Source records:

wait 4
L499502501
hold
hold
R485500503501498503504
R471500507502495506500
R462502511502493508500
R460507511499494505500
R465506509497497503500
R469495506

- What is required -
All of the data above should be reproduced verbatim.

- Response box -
wait 4
L499502501
hold
hold
R485500503501498503504
R471500507502495506500
R462502511502493508500
R460507511499494505500
R465506509497497503500
R469495506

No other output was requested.